P and I decided to tackle the trampoline setup right after we put the kids in bed. We kissed them all and promised in the morning the trampoline would be set up and we could jump right when they woke up. After tucking them in, we had to get the boxes pulled into the yard - they were so heavy, but we were careful and used a "team lift" approach per the box. We're cool like that.
Whatever. I guess his silly facial expressions matches his out.of.control.hair. When asked what he is planning on doing with his hair, "I don't have a plan, it is the only thing in my life that I don't have a plan for, it is just...there." And so it is. He did have a mini-pony tail on the top of his head earlier today, but I my camera skills weren't cheetah fast enough to get the photographic evidence. Just imagine white skinny sumo wrestler hairstyle...
Back to the trampoline.
The boys were spying on us out of K's bedroom window, just two tiny heads peeking out. They couldn't contain the excitement and wanted to watch us build it.
P and I were cruising along, after sweating in the humidity for 40 minutes, we had the majority of it all set up. Then I realized either a)I suck as the team leader of operation-trampoline-set-up or B) the directions were made in China and terrible to follow. For the sake of my pride I am going with option A, my husband might disagree. Be he was kind, and gracious, and didn't say a single negative thing as he used his muscles to disassemble each of those 96 springs that he had just finished putting on - no easy task. I swore, he said "be quiet the neighbors can probably hear you." I figured that if they had just put together a ginormous trampoline the wrong way, and had to disassemble and reassemble it while getting bit by a gazillion mosquitos and attempting to do so before the sunset they would probably swear too. So SHIT, that sucked. But it is together now. Finally. We kissed, and did a victory dance. Then we gave those trampoline springs a run for the money as we tried it out for the first time. And to clarify, because I know there are some minds going there - we were, in fact, JUMPING people, we live in a sub-division after all.

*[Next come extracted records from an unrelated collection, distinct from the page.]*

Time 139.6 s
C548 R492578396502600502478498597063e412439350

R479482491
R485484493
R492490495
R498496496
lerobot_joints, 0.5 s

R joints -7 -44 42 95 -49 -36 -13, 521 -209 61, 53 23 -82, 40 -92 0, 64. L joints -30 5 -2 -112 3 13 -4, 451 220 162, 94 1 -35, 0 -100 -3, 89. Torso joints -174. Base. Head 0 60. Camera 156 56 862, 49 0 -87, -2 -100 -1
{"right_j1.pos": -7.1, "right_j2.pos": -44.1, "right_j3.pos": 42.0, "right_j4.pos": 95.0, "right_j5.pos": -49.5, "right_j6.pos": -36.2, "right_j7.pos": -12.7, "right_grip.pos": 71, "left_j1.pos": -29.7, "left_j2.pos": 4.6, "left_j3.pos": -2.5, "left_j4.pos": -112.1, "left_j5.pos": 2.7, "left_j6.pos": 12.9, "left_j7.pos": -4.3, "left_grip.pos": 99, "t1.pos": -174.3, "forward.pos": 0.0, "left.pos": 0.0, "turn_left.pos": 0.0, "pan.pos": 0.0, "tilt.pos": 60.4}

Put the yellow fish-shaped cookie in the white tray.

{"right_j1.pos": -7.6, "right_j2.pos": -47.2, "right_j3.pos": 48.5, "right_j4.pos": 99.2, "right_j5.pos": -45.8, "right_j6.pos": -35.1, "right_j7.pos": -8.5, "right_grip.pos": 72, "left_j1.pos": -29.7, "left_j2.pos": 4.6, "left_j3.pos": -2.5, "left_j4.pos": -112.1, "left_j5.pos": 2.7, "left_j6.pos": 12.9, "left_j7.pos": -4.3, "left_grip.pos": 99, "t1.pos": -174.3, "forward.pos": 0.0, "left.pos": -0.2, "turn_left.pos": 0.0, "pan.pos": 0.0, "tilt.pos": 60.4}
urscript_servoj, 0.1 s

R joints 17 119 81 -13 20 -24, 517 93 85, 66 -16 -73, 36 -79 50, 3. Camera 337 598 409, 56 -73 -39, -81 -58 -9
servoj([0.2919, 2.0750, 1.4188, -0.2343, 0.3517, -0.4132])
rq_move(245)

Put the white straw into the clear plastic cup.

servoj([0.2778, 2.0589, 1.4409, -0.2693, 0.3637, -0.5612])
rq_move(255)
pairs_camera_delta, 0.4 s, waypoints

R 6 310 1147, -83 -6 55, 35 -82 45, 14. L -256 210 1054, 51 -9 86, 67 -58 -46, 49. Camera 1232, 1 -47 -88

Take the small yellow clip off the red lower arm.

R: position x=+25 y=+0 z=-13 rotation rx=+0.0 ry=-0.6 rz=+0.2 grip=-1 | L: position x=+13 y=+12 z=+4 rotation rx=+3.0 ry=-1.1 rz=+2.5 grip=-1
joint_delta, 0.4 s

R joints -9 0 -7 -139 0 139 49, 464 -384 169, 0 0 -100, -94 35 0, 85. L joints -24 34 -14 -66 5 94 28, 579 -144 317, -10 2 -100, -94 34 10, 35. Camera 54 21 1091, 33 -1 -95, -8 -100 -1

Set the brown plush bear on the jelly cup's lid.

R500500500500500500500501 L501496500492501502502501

Of note, I didn't grow up with a trampoline, so I am not a master of that double bounce action. So P kept bouncing me super high in the sky. And after having kids, let me just say my bladder isn't as young as the rest of my 28 year old self...moving on.
J woke up bright and early at 7am,
"Mama I go jump on a trampoween now? It is the morning, I went a sleep, and now it is trampoween time!"
Not wanting to be "that neighbor," you know the one who lets their kids go jump on a trampoline during the wee-hours of the morning on the last few days before school begins, I chose to keep her inside until 9am.
Once P was up, I took her excited little self out. Girlfriend can jump.
Not long after, the boys followed.
My sweet K just waiting patiently for use to join him...
and then R was the last one up, and came out right away. Good thing I've got mama muscles, my shorty 6 year old needed a boost up.
Some crazy bouncing had K doing a face plant. So I enjoyed his moment when he needed mama snuggles.
With the heat and humidity, it wasn't long before we needed some sprinkler action to keep the trampoline fun. So R got it all set up, and we had so much fun.
This moment my Mr. captured , right here, makes my heart burst with love for him to the moon. We are just so, so very blessed to have these three loves. How lucky we are to share this life together.
This mama can handle boys, here is the proof.
And a final pic of K and his exaggerated pointer fingers that go wild whenever he gets really excited about something. He is so very animated, this boy.
The trampoline - best "toy" investment. Ever.